I am taking 5 milligrams of cyclobenzaprine (flexerol) before bedtime - that is my miracle pill. Apparently it works for about 45% of people - I lucked out. My daughter is on Ametrypteline (different dr's) but she doesn't like it I need to see that she switches meds.

[mlove]

I take cyclobenzaprine too. It does help with sleep, especially if I take it a couple of hours before I go to bed. But I am lucky to get six good hours of sleep. I wake up a lot and unlike you I am an early riser. Once I started going to the gym early in the morning, I started exercising more regularly. After work I found I was too tired to do anything. That said, now I can go on evening rides in the summer without problems although I still tend to go to bed by 9 pm.

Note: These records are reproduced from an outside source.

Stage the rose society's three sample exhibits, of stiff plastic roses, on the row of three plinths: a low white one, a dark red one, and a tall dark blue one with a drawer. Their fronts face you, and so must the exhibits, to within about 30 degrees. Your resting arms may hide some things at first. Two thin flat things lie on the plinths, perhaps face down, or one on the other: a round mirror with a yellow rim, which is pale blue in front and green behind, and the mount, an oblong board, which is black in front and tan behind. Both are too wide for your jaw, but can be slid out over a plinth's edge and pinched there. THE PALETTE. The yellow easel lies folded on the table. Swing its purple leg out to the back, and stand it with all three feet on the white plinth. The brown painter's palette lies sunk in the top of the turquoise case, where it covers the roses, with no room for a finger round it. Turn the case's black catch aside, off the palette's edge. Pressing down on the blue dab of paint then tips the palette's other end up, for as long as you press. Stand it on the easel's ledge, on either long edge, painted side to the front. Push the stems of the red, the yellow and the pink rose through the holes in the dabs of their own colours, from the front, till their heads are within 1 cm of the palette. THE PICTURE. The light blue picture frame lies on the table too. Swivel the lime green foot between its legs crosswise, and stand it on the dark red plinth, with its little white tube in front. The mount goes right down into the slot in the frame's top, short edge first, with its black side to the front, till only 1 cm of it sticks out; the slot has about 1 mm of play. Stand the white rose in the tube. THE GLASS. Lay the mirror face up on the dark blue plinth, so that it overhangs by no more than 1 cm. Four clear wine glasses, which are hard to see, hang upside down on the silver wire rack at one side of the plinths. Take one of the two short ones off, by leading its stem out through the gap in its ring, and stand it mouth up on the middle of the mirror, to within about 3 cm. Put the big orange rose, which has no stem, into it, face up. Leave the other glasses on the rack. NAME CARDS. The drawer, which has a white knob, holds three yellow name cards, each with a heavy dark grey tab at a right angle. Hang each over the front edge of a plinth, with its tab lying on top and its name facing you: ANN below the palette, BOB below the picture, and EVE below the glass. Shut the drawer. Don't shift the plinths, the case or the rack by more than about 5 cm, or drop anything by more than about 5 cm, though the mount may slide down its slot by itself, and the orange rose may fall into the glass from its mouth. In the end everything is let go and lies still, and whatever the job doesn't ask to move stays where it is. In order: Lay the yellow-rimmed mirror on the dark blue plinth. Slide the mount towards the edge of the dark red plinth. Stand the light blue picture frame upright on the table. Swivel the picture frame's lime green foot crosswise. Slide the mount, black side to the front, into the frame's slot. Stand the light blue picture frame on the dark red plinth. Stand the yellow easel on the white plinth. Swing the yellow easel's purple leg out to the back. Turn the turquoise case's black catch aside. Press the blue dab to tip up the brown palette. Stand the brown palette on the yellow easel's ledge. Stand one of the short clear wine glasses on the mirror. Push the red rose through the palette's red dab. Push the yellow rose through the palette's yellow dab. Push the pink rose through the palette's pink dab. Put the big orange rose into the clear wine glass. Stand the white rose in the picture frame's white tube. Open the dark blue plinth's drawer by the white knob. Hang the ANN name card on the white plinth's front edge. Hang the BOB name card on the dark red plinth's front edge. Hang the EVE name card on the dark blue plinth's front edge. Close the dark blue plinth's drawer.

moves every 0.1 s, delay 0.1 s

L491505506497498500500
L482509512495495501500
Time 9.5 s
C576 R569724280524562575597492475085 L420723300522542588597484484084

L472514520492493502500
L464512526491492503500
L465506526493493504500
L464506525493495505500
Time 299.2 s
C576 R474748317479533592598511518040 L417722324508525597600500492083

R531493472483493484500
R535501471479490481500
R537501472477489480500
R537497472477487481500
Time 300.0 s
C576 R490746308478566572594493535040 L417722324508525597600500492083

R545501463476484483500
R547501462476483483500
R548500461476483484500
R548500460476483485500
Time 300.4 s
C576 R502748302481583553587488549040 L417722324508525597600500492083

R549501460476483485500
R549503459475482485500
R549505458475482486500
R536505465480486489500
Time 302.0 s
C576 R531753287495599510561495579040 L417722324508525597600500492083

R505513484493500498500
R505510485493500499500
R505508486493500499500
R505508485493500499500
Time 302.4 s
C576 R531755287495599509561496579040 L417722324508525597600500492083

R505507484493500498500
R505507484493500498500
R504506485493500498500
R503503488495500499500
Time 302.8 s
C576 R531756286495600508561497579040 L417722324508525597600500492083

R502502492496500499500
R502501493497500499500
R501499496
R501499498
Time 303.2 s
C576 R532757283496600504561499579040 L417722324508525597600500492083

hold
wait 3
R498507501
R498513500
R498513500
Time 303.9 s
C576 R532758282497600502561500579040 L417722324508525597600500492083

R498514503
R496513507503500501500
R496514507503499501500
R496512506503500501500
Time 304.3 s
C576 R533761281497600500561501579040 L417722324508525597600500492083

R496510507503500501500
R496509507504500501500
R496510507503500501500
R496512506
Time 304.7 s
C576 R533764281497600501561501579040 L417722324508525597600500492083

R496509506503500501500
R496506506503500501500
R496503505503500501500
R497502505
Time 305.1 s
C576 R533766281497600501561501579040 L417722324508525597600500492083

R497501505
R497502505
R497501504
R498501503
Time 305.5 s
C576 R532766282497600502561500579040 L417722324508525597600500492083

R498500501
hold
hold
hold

My doctor prescribed physical therapy when I was diagnosed and it helps. But after a while my HMO said I couldn't have it any more for the fibro because it is a chronic condition. If I ever need it again, my rheumatologist will have to find another reason. I do find that massage helps, but you have to find the right person. I have had a lot of bad experiences where I could hardly get off the table afterwards because the pain was so bad. But a good massage therapist can make a huge difference. If you decide to try that, check to make sure that the person actually works with people with fibro.